Andrew emporta le dossier et referma la porte du bureau de Dolorès Salazar sans ajouter un mot.


*

Une heure plus tard, un employé de la cafétéria déposa un panier de viennoiseries sur le bureau de Dolorès. Il n'y avait aucun mot l'accompagnant, mais la recherchiste n'eut aucun doute sur sa provenance.


*

En fin de matinée Andrew reçut un message sur son téléphone portable.

« Je ne vous ai pas vu à la bibliothèque hier ni ce matin. Toujours en ville ? Si oui, midi et demi chez Frankie's, j'ai vos clés. »

Et Andrew répondit « 13 heures, chez Mary's », par pur esprit de contradiction.


*

Andrew accrocha son manteau à la patère. Suzie l'attendait au comptoir. Le serveur les guida jusqu'à leur table. Andrew y posa en évidence le dossier que Dolorès lui avait confié.

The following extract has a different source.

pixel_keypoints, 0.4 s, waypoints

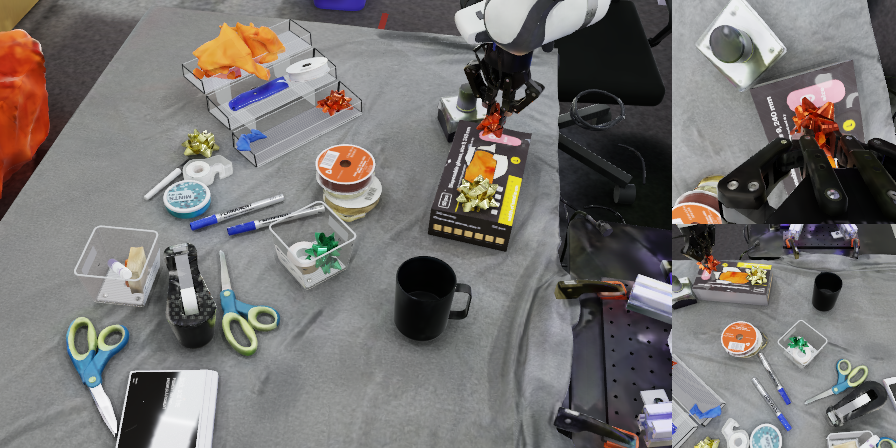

– Désolé de vous avoir fait attendre, dit-il en s'asseyant.

– Je viens d'arriver, vous venez souvent ici ?

– C'est ma cantine.

– Vous êtes un homme d'habitudes, c'est étrange pour un reporter.

– Quand je ne voyage pas, j'ai besoin de stabilité.

– J'en doute, mais c'est amusant. Ainsi, il y aurait donc deux Stilman, le rat des villes et le rat des champs ?

– Merci de la comparaison. Vous vouliez me voir pour me parler de mes habitudes alimentaires ?

– Je voulais vous voir pour le plaisir de votre compagnie, vous remercier de votre générosité et vous rendre vos clés. Mais rien ne nous oblige à déjeuner, vous m'avez l'air de bien mauvaise humeur.

– J'ai peu dormi.

– Raison de plus pour réintégrer votre appartement, dit-elle en lui en tendant la clé.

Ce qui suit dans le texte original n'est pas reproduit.